Instead of having the kernel mapped into each process and serving syscalls
etc. directly, the KAISER patch changes the kernel interface to an analogue of
what's used in 4G/4G mode. That's to say, it forwards kernel entry via a set
of IDT and syscall trampolines over the TLB flush boundary into what's
effectively a separate kernel address space. The simplified rationale is that
since the region containing the trampolines is small and its contents easily
audited for security issues, this prevents both leakage of useful information
regarding kernel address space layout randomization, and (consequently) the
utilization of speculative kernel information leak vulnerabilities without
(an)other ASLR leak(s).

The proposal at hand amounts to an increase in the footprint of this
``constant function fragment'' to the end that communication between the X
server and its clients wouldn't suffer double TLB flushes. Two distinct means
are proposed: the first is a conservative reimplementation of a subset of
POSIX file descriptor and process management, and UNIX domain sockets; and the
second a simplistic ``shared memory with rendezvous sync'' primitive coupled
with fiddly business in the C library and a legacy fallback.

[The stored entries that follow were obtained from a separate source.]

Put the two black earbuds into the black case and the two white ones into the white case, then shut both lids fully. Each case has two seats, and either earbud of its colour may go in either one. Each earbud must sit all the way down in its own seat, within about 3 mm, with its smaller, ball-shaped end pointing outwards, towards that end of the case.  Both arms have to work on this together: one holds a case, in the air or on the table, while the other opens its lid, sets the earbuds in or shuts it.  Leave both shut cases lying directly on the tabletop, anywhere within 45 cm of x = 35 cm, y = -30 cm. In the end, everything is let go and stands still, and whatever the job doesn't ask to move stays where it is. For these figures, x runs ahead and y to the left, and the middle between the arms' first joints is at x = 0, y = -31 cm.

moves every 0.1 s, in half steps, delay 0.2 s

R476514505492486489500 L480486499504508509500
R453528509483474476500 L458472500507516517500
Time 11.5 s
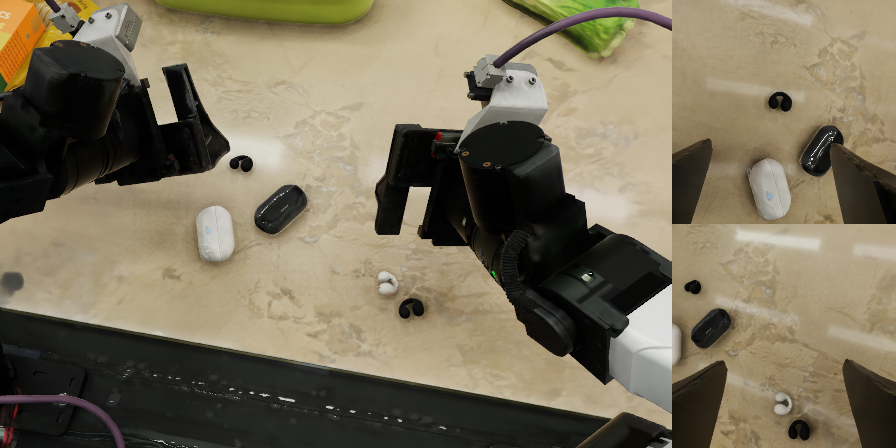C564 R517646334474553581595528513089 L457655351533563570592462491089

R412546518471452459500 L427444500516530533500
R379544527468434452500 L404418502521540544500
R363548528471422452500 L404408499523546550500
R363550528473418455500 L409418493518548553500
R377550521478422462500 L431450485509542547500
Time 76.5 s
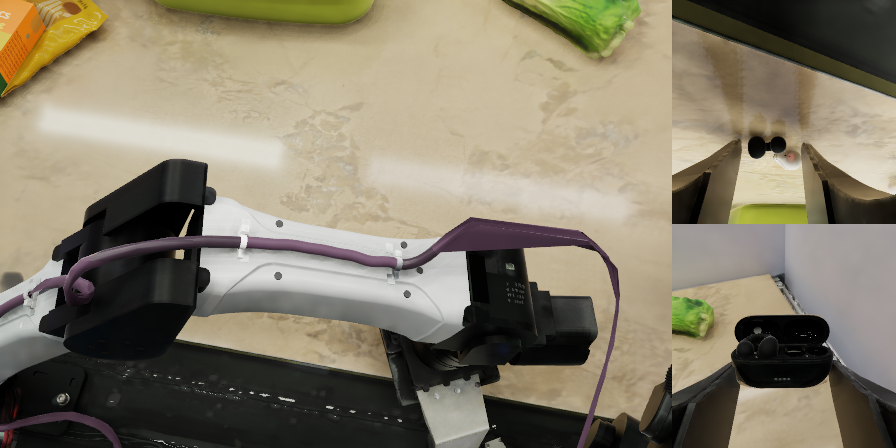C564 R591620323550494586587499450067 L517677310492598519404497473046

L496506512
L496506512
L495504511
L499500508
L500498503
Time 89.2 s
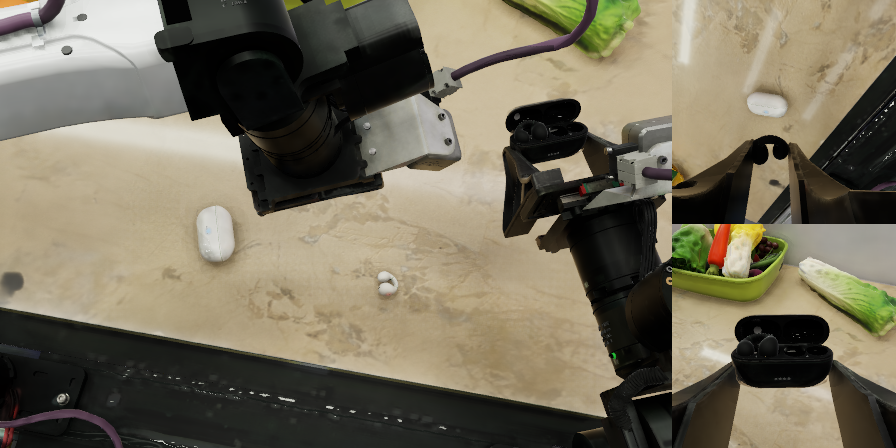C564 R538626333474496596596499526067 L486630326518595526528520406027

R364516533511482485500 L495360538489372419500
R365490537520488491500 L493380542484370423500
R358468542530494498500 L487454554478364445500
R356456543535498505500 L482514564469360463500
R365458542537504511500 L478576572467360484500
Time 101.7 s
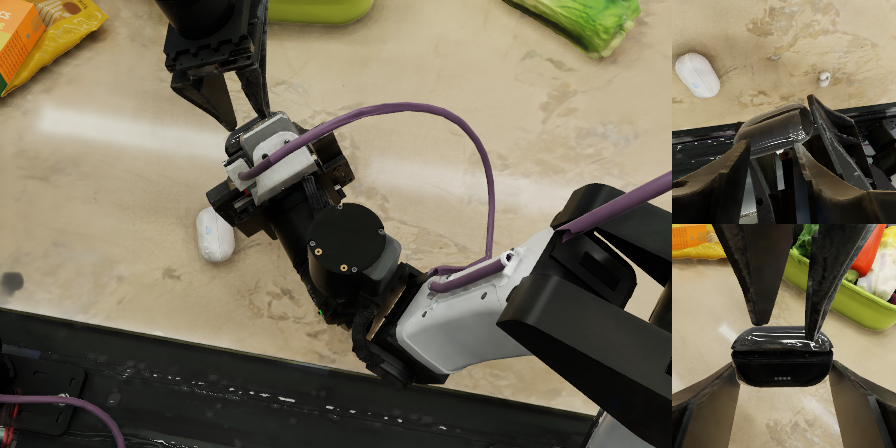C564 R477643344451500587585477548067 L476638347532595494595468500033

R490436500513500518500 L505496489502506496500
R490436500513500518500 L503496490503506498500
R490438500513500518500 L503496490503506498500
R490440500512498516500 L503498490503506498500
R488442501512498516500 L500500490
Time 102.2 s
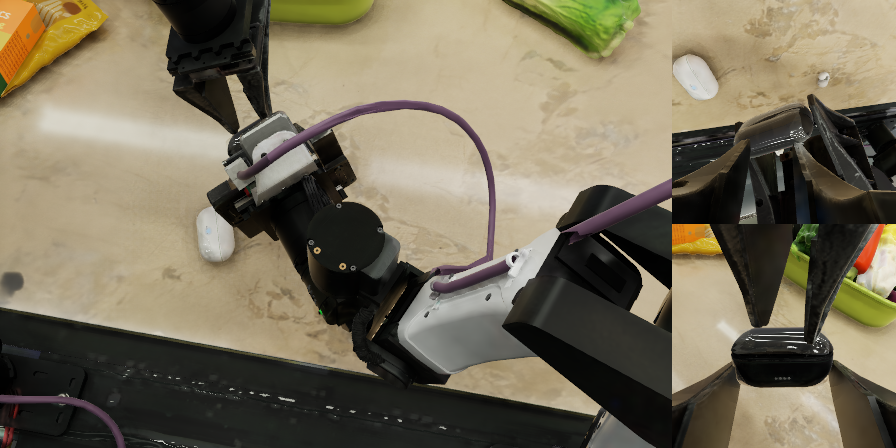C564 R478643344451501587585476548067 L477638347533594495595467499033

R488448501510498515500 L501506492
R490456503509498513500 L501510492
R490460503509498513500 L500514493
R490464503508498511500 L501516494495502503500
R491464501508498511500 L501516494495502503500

Regardless of design particulars, the additional code's presence is justified
by being eventually fully auditable for both KASLR information leaks and
exploitable speculative-execution gadgets. That's to say: its security follows
from limited scope and legions of hungry twentysomethings over however many
years it takes.


DESIGN.

[Imagine a convincing argument here about how UNIX domain sockets require much
of UNIX to operate properly, and how that path from one process to the next
isn't gonna fit in a small enough binary to audit properly. It would be
compatible with POSIX I/O though.]

A rendezvous signaling mechanism would identify senders and recipients by
cookie tied to a thread identity and an address space defined by big-kernel
memory management, rendering it able to switch processes and drop to the big
kernel for scheduling, but little else. Its requirements are first, that user
contexts involved in rendezvous signaling be available to CFF space; second,
that the CFF is able to switch between address spaces without dropping to the
big kernel; third, that communication security is managed by the big kernel in
the form of ahead-of-time checking; and fourth, that a magical unicorn will
take care of multiprocessing details. The rest is left as an exercise for the
reader.

On the downside, a thin mechanism like that would require reimplementation of
UNIX domain sockets in some compatible way, mainly in userspace, and under
similar security demands if it's not to be worse in that regard than the
alternative. It's also guaranteed not to interoperate with any select(2)-like
syscall due to its separation from POSIX; consequently threads receiving data
via that mechanism will only be able to pass it to threads involved in POSIX
I/O using heavyweight syscalls. There's also a bunch of interrupt, timeout,
lifecycle, etc. semantics that're going unexplored here.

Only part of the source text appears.